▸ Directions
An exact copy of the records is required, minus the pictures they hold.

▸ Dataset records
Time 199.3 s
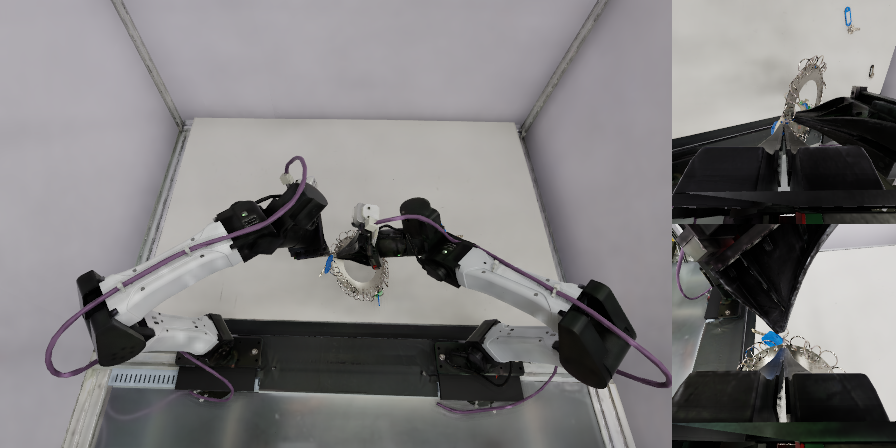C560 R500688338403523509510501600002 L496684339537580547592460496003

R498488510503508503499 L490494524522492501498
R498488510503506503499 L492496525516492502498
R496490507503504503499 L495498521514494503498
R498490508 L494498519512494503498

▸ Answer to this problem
Time 199.3 s
C560 R500688338403523509510501600002 L496684339537580547592460496003

R498488510503508503499 L490494524522492501498
R498488510503506503499 L492496525516492502498
R496490507503504503499 L495498521514494503498
R498490508 L494498519512494503498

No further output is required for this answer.